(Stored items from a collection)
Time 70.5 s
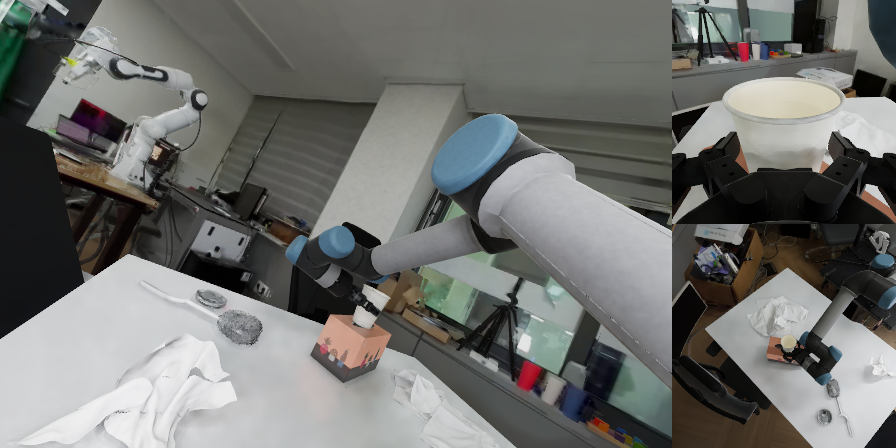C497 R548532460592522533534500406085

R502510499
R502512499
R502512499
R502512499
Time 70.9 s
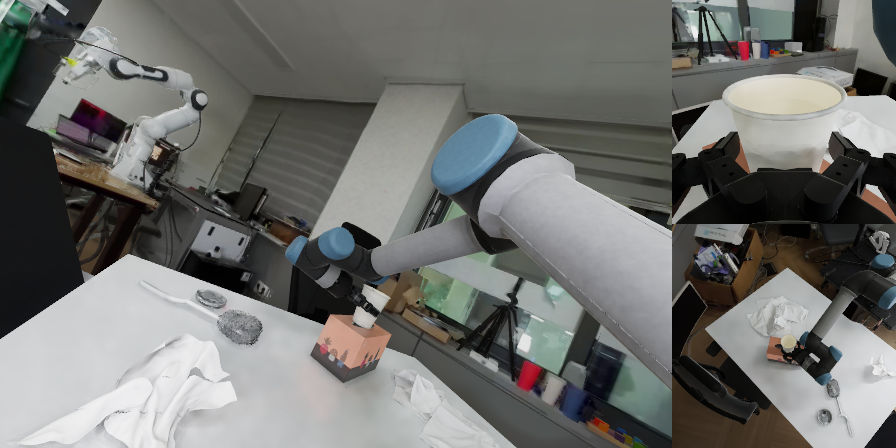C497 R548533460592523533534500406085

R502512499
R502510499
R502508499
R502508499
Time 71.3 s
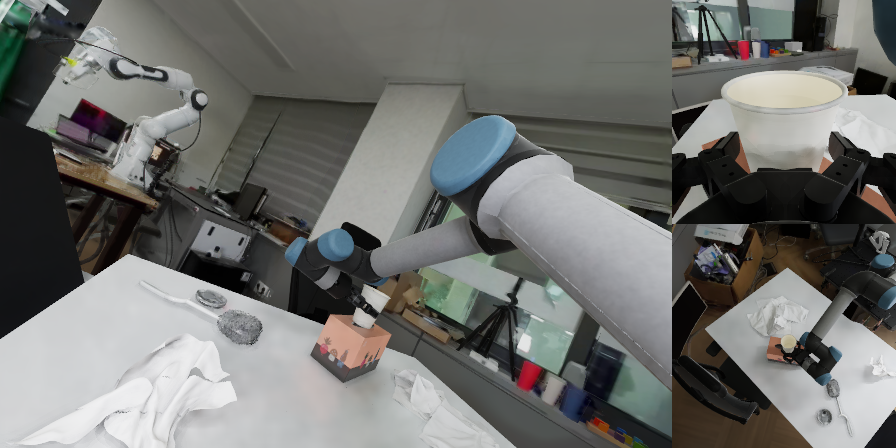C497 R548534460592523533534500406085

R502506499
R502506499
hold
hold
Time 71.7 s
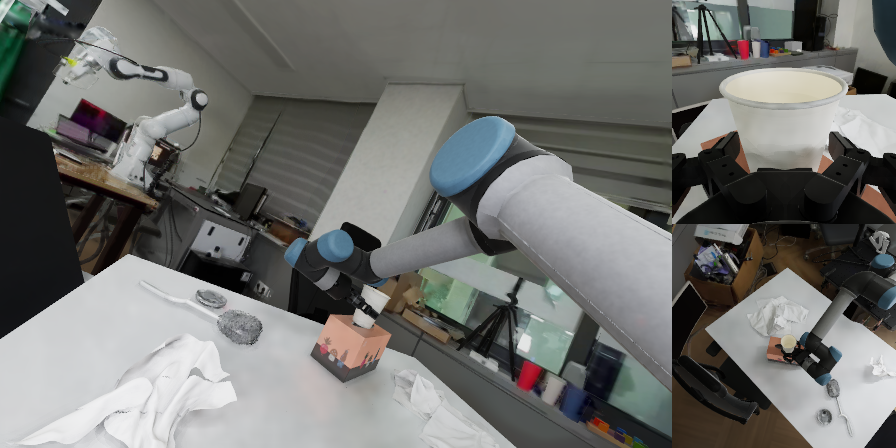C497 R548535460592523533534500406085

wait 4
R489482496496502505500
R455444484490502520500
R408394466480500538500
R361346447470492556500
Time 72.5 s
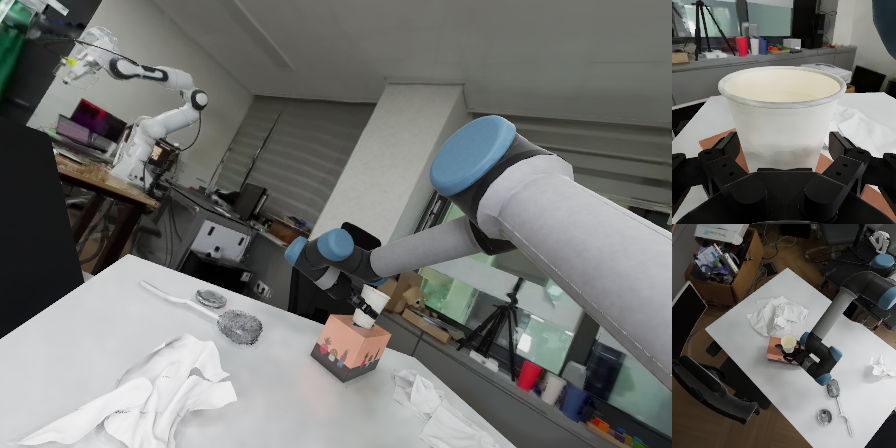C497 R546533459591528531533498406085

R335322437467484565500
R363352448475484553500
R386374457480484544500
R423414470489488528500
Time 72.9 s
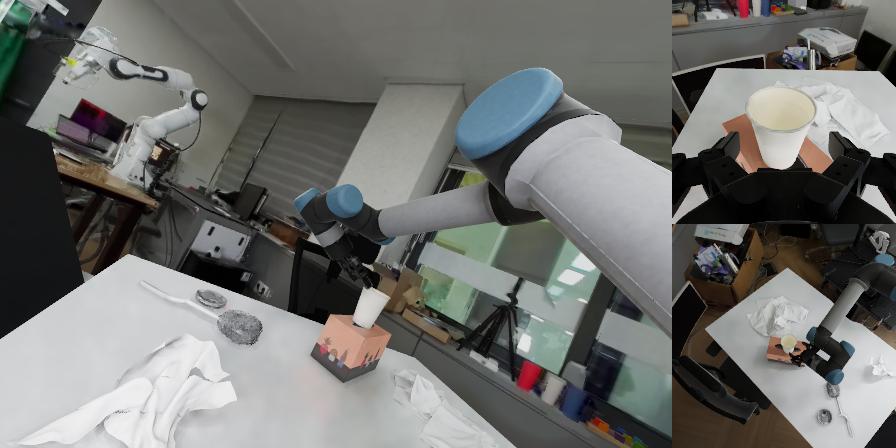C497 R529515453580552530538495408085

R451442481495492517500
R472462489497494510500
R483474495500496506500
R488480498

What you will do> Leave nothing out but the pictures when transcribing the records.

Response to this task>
Time 70.5 s
C497 R548532460592522533534500406085

R502510499
R502512499
R502512499
R502512499
Time 70.9 s
C497 R548533460592523533534500406085

R502512499
R502510499
R502508499
R502508499
Time 71.3 s
C497 R548534460592523533534500406085

R502506499
R502506499
hold
hold
Time 71.7 s
C497 R548535460592523533534500406085

wait 4
R489482496496502505500
R455444484490502520500
R408394466480500538500
R361346447470492556500
Time 72.5 s
C497 R546533459591528531533498406085

R335322437467484565500
R363352448475484553500
R386374457480484544500
R423414470489488528500
Time 72.9 s
C497 R529515453580552530538495408085

R451442481495492517500
R472462489497494510500
R483474495500496506500
R488480498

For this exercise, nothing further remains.